Table of Contents
Problem Statement
“Check if stack elements are pairwise consecutive” problem states that you are given a stack data structure of integer type. Create a function to check if all the given elements are pairwise consecutive ( either in increasing or decreasing order ) or not. If the number of elements given in the stack is even, check all the pairs else leave the element at the top of the given stack. Also, retain the elements of the given stack during the program and print them with the result.
Example
s = [4, 5, -2, -3, 11, 10, 5, 6, 20]
Yes
Explanation: Stack content (from top) after the function call [20 6 5 10 11 -3 -2 5 4]. The number of elements in the stack is odd. Thus 20 doesn’t get paired with any element. But other elements are paired and they are consecutive pairwise.
s = [4, 6, 6, 7, 4, 3]
No
Explanation: Stack content (from top) after the function call [3 4 7 6 6 4]. And since the 4 and 6 have a difference of 2, they are not consecutive. Thus the result is No.

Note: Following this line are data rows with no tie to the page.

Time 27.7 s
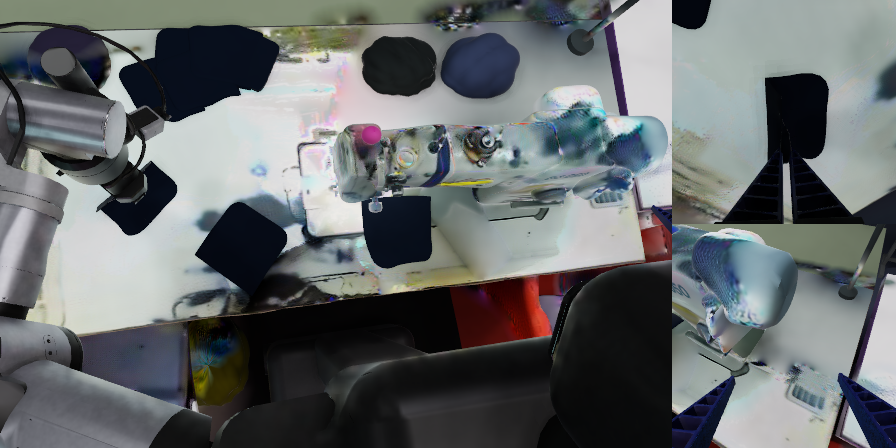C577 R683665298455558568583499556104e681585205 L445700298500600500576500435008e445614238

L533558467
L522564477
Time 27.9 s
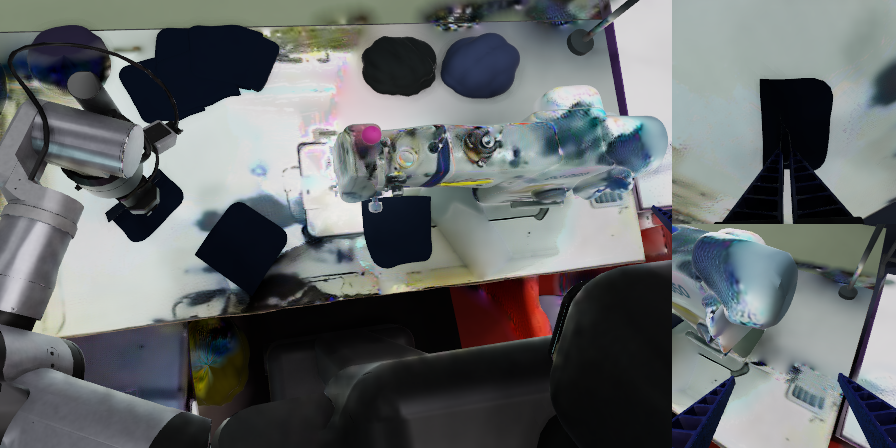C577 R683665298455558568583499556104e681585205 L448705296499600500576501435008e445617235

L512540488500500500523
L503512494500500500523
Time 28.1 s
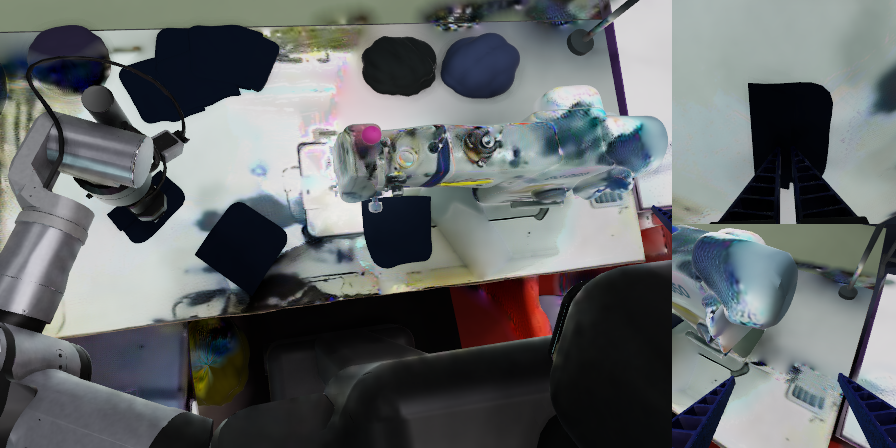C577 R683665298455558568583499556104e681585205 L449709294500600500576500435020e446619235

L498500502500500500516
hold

Algorithm to Check if stack elements are pairwise consecutive
1. Create a stack data structure of the integer type and insert/push the elements in it. 2. Create another auxiliary stack data structure of the integer type. 3. Traverse while the original stack is not empty and push the element at top of the auxiliary stack and pop the element from the top of the original stack. 4. Create a variable result of the boolean type and set its value as true. 5. Traverse through the auxiliary stack and pop the top 2 elements in the auxiliary stack and store them in 2 integer variables. 6. Check if the absolute difference of both the integer variables is not equal to 1, update the boolean variable result as false. Push / insert both the integer variables in the original stack. 7. Check if the size of the auxiliary stack is equal to 1, Push/insert the element at the top of the auxiliary stack in the original stack. 8. Return the boolean variable result. 9. Check if the returned value is equal to true, print "Yes" else print "No". 10. Print the original stack.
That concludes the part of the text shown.